California wine trip a reminder of China links
It’s been five months since I’ve been back to California. A long stretch for a place I called home for the past 25 years until recently. I’m here to attend the weeklong Master of Wine residential seminar in San Francisco. It’s always nice to catch up with old friends in the program — even more so when new students are coming from China’s mainland these days. An exciting trend.
This time though, I’m most looking forward to my road trip to and from Los Angeles. The route along Highway 1 hugs the Pacific Coast and will allow me to revisit some of my favorite producers. But first, I needed to make a stop further north in Napa Valley.
My first visit brought me to Philip Togni up in the hills of Spring Mountain. It’s an often-overlooked producer but well regarded by locals. This certainly isn’t helped by its discreet signage. In fact, I was hopelessly lost, and very late, trying to make my first tasting appointment many years ago.
It was getting late in the afternoon and the road was icy. So it was quite the relief when I was warmly greeted by Philip ushering me into the winery. Tasting his Cabernet Sauvignon from the barrel, I remarked how easily it could be mistaken for an elegant Margaux. Hearing those words, Philip’s eyes instantly lit up, not only because it was high praise, I suspect, but it gave him the opportunity to recount his time making wine at Château Lascombes. The comparison wasn’t much of a stretch after all.
My next stop took me to Buena Vista in neighboring Sonoma. After driving past giant redwoods on the meandering dirt path, I arrived at California’s oldest winery. The wines were passable; mostly though I wanted to marvel at the original stone cellars built by Chinese laborers starting in the 1850s. It’s a forgotten chapter in the story of California’s wine industry. Those fresh immigrants from southern China were the backbone of the labor force: pruning vines, bottling wines and everything in between. It’s been said viticulture in those early days would have been set back several decades without them.
A century and a half later, Chinese interest in California’s wine industry has taken on a decidedly higher profile. The most well-known has to be Yao Ming’s project in Napa Valley. Yao Family Wines capitalizes on the fame of the former NBA basketball star, but early efforts show the flagship wine can stand on its own in the ultra-premium category.
Competing for the spotlight is the sale of Sloan Estate to a Hong Kong-based conglomerate. That transaction raised more than a few eyebrows in the industry. They represent the larger trend of Chinese investment in Napa and across the state. Those investors are convinced there is an untapped market for the fruit-driven, robust wines of California on the mainland. It’s a vision that’s easy to buy into.

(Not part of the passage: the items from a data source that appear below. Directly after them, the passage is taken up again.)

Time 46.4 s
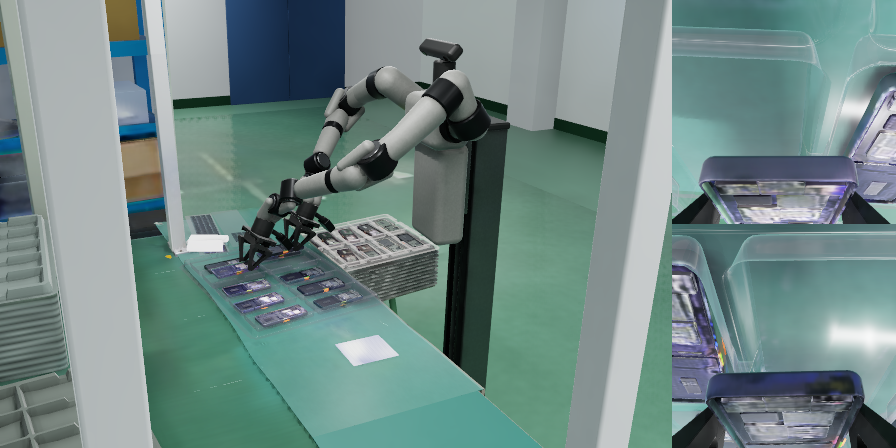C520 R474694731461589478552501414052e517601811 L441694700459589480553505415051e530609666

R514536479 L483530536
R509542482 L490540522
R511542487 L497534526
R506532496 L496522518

With these thoughts in mind, I left Buena Vista behind — finally driving south along Highway 1. Stopping at a grocery store in Santa Cruz, I noticed all the countless bottles of sweet Moscato and Stella Rosa. I wondered how long it would take the Chinese consumer to discover these liquid candy so popular with American drinkers. With every can of syrupy Wang Lao Ji I see at hotpot restaurants, it seems only a matter of time.
On the last leg of my trip, I arrived in the Santa Barbara wine country. It’s a magical place where the cooling coastal breeze allows Pinot Noir and Chardonnay to slowly ripen so far south. I often detect a signature Oolong tea note in the local Pinots, especially those from the cooler Santa Rita Hills sub-region. Actually, I cut my teeth those early years in my wine studies hanging around local winemakers there. It’s the closet premium wine region to Los Angeles and easily accessible on a weekend.
As I drove past Foley Estate, memories of my first-ever wine tasting awkwardly came back to me. We were inquisitive college students, my then girlfriend and I. We stumbled upon Foley purely by accident. Philistines that we were, neither of us had any knowledge of wine protocol or tasting etiquette. We desperately tried to fit in with the older couple next to us discussing the merits of malolatic fermentation. Sensing our discomfort, the host graciously walked us through each wine with what to her must have been baby talk.
In the end, we left the tasting room with a rosé of Pinot Noir in hand. We were intrigued; it smelled of sweet fruit on the nose, yet finished on the palate dry. It was a pleasant, balmy afternoon that day and we shared the bottle on the vineyard grounds waiting patiently for the sun to set.
I only had two days to run errands and meet with friends in Los Angeles before heading back to San Francisco. The drive back was much faster along Interstate 5. Yet somehow I managed to almost miss my flight. The next morning back in Hong Kong, jetlagged, I wondered if next year I would be better off attending the MW seminar in New Zealand. But before then, there will be many more bottles of wine to be shared with new friends in my new home. And many more columns to write.